To go or not to go?

(7 Posts)
timeforachangebaby Sun 02-Dec-12 11:38:58

Dont go, dont get involved, stay out of it as much as possible for the sake of your sanity and your baby, if you already have PND, getting involved in a court battle over access is the last thing you need.

purpleroses Fri 30-Nov-12 16:18:25

I wouldn't go if you don't really want to, it'll cause you stress, and he's already got someone with him.

In your situation though I think I would talk a bit more about what you both want in terms of access/residency. Yes, you're right you want him to be happy with whatever he puts forward, and you don't want him blaming you for signing up to something that's not what he wants.

But also you don't want to be feeling resentful at him if he puts forward some suggestion that doesn't take your needs (and the baby's) into account. You say he's asking you what you want, so take the chance to talk about how it would work with whatever he's suggesting. You do have a right to have your voice heard.

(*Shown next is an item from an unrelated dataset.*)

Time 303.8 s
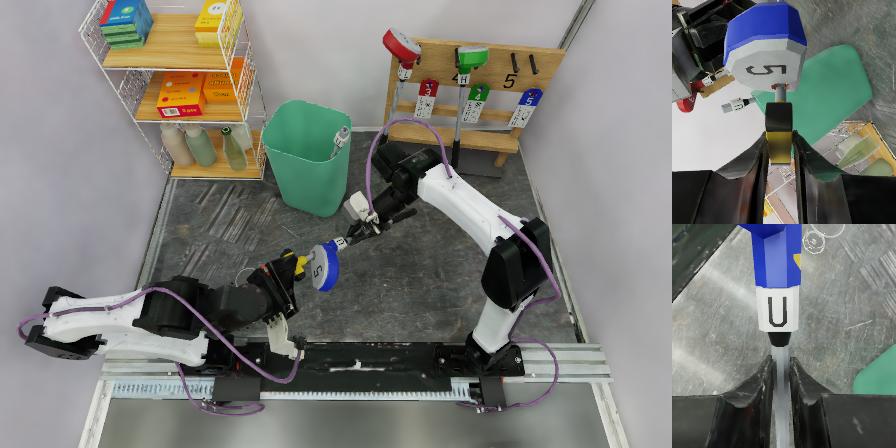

Lookingatclouds Fri 30-Nov-12 14:16:30

I think for this one he'll be fine if his mum is going as well. And yes, I'd agree about writing a list of questions and taking notes. This isn't your issue to sort out, so it's a case of finding that balance between not putting too much pressure on yourself by doing things for him and being supportive. Very wise too to leave the decision up to him. It's important that you are involved in the decision making process and discussions around that, but the final decision is definitely his.

HKnight Fri 30-Nov-12 13:03:21

Hi PoppyPrincess, I don't think you should go if you think it will really upset or stress you out. You've got to be in the right frame of mind. I've been with DP to the sols and he found me being there really helpful but I found it hard to detach and also be supportive. Especially if you have a baby (as do I) and recovering from PND. Why not have him write a list of questions talk through them together and then he can go through them with the sols and maybe his mum can take notes? That way at least if his mind goes blank he knows what he's supposed to be asking and won't miss important points either.

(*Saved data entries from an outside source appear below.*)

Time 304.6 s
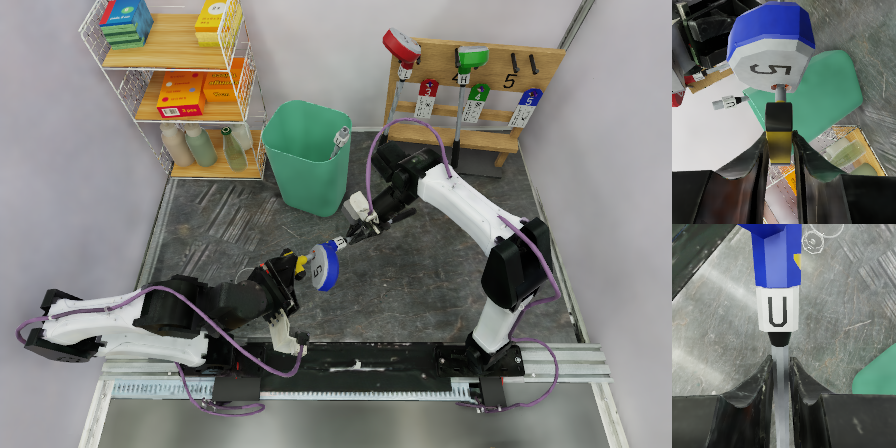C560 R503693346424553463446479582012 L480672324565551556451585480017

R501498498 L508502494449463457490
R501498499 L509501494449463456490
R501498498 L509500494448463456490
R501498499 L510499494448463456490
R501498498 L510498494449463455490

PoppyPrincess Fri 30-Nov-12 10:19:35

I think he would like me to go although his mum is going too so he wouldn't be alone.
He was asking me last night about what we want to say we want, when we want them etc and I just told him that's up to him, I don't want him to end up with an arrangement that he's not happy with and blame me for it, but I do see his point that it needs to fit in with the rest of the family.
I think today is more about finding out where he stands legally and what the procedure is rather than making any final decisions about how much he wants them etc.
he is pretty crap at remembering things so maybe it would be best if I went.

Lookingatclouds Fri 30-Nov-12 09:44:55

What would he like you to do? You can be supportive without actually going with him. Presumably you wouldn't be going into the appointment with him, so there's little you can do if you went. I think there's a difference too between detaching and not getting involved. You can detach from wanting a specific outcome or specific action to be taken. That is very much down to him and how things pan out, but you can be there to discuss everything with him and give him an opportunity to talk through how he is feeling. That to me would be far more important than someone accompanying me to an appointment.

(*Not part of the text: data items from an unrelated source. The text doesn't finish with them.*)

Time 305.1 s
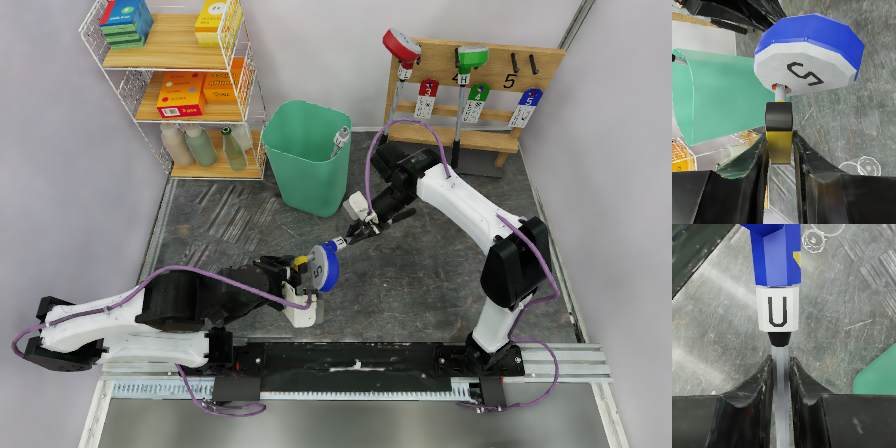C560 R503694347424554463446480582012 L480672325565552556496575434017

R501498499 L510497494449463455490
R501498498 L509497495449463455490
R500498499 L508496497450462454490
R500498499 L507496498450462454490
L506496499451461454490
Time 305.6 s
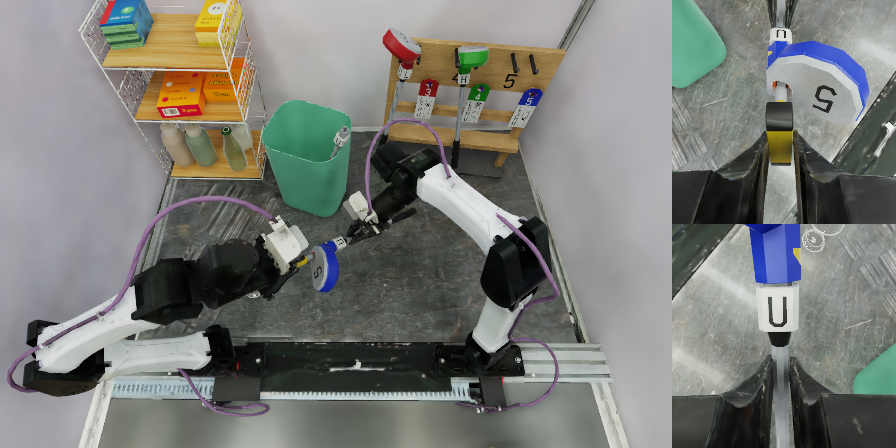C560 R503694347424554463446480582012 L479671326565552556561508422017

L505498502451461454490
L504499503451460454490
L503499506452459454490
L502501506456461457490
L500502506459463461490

PoppyPrincess Fri 30-Nov-12 09:35:23

DP is seeing a solicitor this afternoon about access to his children and I can't decide whether to go or not.
As I've said in a recent thread I am suffering with PND and the stress surrounding his ex and the kids isn't doing me much good so don't know whether to leave DP to fight his own battles.
But I would like to be the supportive partner as its something that is affecting our every day lives plus he is always been very supportive whenever I've got problems.
So do I politely tell him I don't want to get involved in an attempt to detach from the situation or do I be the supportive partner?